Haftbefehl in Iran

Mit Kasem Kardavani wurde wieder ein Teilnehmer der Berliner Iran-Konferenz verhaftet. Unruhen in der Teheraner Universität

BERLIN taz ■ Erneut haben iranische Behörden Haftbefehl gegen einen Teilnehmer der Iran-Konferenz der Heinrich Böll Stiftung in Berlin Anfang April erlassen. Diesmal ist das Opfer Kasem Kardavani (53), Leiter der Abteilung für Französisch am Teheraner „Institut für Sprachen“ und Vorstandsmitglied des Iranischen Schriftstellerverbandes. Der Haftbefehls soll bereits am Montag ausgestellt worden sein. Das berichtete Kardavanis Frau am Donnerstag telefonisch aus Teheran. Sie habe am gleichen Tag zum zweiten Mal in dieser Woche Besuch von Behördenvertretern bekommen. Doch dieser blieb erfolglos. Kasem Kardavani hält sich derzeit in Frankreich auf.

Es ist mindestens der dritte Haftbefehl gegen einen Teilnehmer der Konferenz zum Reformprozess in der Islamischen Republik, die vom 7. bis zum 9. April im Berliner Haus der Kulturen der Welt stattfand. Kardavani hatte dort über die iranische Studentenbewegung referiert. Bereits Anfang der Woche war bekannt geworden, dass iranische Behörden Haftbefehl gegen den reformorientierten Geistlichen Hodschatolislam Jussefi Eschkevari erlassen haben. Auch er hält sich noch in Europa auf. Der Publizist Akbar Gandschi war unmittelbar nach seiner Rückkehr von der Konferenz in Teheran verhaftet worden und sitzt seither im berüchtigten Evin-Gefängnis.
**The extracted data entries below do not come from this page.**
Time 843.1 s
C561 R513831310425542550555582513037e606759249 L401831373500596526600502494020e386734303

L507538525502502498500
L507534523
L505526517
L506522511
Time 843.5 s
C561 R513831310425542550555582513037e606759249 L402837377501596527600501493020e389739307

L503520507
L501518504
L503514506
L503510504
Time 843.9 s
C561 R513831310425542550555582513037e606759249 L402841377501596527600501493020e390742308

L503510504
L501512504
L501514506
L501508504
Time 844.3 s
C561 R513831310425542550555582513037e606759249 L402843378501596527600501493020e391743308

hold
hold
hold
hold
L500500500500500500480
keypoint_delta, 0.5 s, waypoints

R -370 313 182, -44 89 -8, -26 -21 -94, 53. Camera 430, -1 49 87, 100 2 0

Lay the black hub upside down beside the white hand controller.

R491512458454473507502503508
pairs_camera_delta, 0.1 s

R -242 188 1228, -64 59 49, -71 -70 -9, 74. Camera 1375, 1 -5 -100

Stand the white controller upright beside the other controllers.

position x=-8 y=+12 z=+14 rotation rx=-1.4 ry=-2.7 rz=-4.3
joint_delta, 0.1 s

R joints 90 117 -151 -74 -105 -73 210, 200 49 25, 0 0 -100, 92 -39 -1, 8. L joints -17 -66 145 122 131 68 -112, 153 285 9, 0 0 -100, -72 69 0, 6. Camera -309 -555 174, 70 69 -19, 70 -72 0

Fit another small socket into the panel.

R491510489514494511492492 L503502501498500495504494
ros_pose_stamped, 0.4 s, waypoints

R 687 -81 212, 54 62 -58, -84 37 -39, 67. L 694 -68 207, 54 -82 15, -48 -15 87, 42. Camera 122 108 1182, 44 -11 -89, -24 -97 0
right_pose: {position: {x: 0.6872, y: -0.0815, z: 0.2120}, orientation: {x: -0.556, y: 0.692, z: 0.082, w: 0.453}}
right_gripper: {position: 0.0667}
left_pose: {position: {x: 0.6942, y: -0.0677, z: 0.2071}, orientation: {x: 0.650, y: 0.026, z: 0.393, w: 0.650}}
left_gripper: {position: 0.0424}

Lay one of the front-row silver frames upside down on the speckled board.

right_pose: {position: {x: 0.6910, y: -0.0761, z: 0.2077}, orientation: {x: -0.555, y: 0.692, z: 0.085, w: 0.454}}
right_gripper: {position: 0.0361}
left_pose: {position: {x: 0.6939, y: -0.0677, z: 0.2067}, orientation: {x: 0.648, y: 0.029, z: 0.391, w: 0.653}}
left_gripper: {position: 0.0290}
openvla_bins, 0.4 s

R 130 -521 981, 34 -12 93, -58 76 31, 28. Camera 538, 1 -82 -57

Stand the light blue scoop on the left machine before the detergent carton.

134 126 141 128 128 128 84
Die Konferenz der Grünen-nahen Stiftung sollte die inneriranischen Reformkräfte stärken. Doch ein- bis zweihundert linke Exiliraner sorgten für das Gegenteil: Das iranische Fernsehen verbreitete die Proteste der teilweise nackt auftretenden Exilanten, und Irans konservative Reformgegner warfen die aus Teheran angereisten Teilnehmer mit diesen Demonstranten in einen Topf. Den Gegnern des Reformprozesses gilt die ganze Konferenz als „antiislamisch“ – ein wohlfeiler Anlass, die dort aufgetretenen Reformer zu verfolgen.

Seit der Konferenz in Berlin wurden in Teheran zudem insgesamt 15 reformorientierte Zeitungen verboten. Zugleich wurde am Donnerstag bekannt, dass sämtliche inhaftierten Verdächtigen, die hinter den Morden an mindestens fünf Regimekritikern Ende 1998 stecken sollen, in den vergangenen Tagen freigelassen wurden. Die Behörden hätten inzwischen „neue Verdächtige“ verhaftet, heißt es aus informierten Kreisen in Teheran. Einer der wichtigsten „Ermittler“ zu der Mordserie war der jetzt inhaftierte Journalist Akbar Gandschi.

Seit der Nacht zum Freitag gibt es zudem Unruhen in der Teheraner Universität. Nach Angaben von Augenzeugen ist es dabei zu gewaltsamen Zusammenstößen zwischen Studenten und der Polizei gekommen. Die Studenten demonstrieren gegen das Verbot der Reformzeitungen. Präsident Chatami rief zur Ruhe auf.